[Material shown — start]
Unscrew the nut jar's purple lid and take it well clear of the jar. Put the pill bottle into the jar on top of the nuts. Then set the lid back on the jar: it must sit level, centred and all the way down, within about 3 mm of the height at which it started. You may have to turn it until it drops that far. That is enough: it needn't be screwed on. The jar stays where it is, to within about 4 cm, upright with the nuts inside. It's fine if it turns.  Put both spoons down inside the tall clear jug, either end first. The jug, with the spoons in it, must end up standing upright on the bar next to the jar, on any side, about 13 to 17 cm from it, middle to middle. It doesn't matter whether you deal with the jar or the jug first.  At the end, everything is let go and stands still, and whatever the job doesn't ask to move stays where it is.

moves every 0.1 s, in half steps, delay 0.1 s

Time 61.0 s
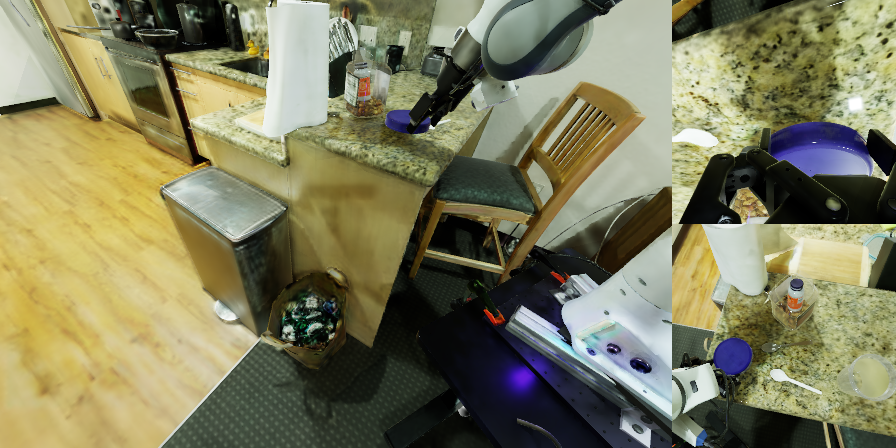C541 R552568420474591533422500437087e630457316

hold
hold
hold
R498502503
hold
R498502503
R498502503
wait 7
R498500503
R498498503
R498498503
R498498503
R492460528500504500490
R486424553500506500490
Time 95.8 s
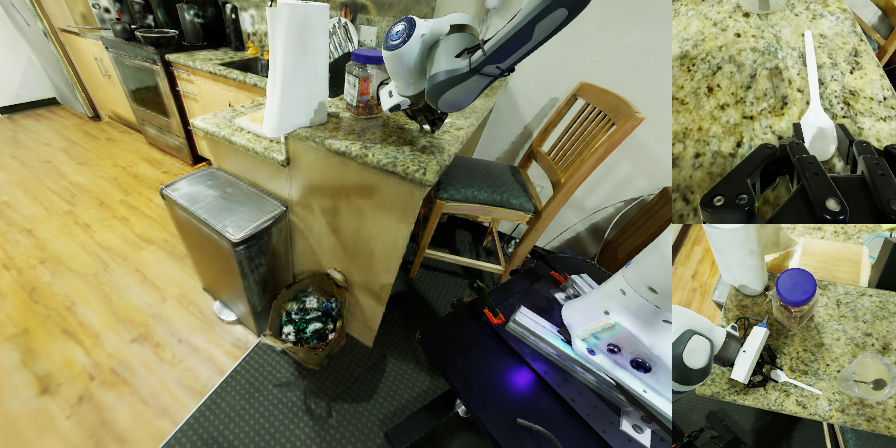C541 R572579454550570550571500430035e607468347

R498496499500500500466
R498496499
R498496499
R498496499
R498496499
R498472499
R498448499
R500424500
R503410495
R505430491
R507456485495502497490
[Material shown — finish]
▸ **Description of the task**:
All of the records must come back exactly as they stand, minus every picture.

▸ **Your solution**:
Unscrew the nut jar's purple lid and take it well clear of the jar. Put the pill bottle into the jar on top of the nuts. Then set the lid back on the jar: it must sit level, centred and all the way down, within about 3 mm of the height at which it started. You may have to turn it until it drops that far. That is enough: it needn't be screwed on. The jar stays where it is, to within about 4 cm, upright with the nuts inside. It's fine if it turns.  Put both spoons down inside the tall clear jug, either end first. The jug, with the spoons in it, must end up standing upright on the bar next to the jar, on any side, about 13 to 17 cm from it, middle to middle. It doesn't matter whether you deal with the jar or the jug first.  At the end, everything is let go and stands still, and whatever the job doesn't ask to move stays where it is.

moves every 0.1 s, in half steps, delay 0.1 s

Time 61.0 s
C541 R552568420474591533422500437087e630457316

hold
hold
hold
R498502503
hold
R498502503
R498502503
wait 7
R498500503
R498498503
R498498503
R498498503
R492460528500504500490
R486424553500506500490
Time 95.8 s
C541 R572579454550570550571500430035e607468347

R498496499500500500466
R498496499
R498496499
R498496499
R498496499
R498472499
R498448499
R500424500
R503410495
R505430491
R507456485495502497490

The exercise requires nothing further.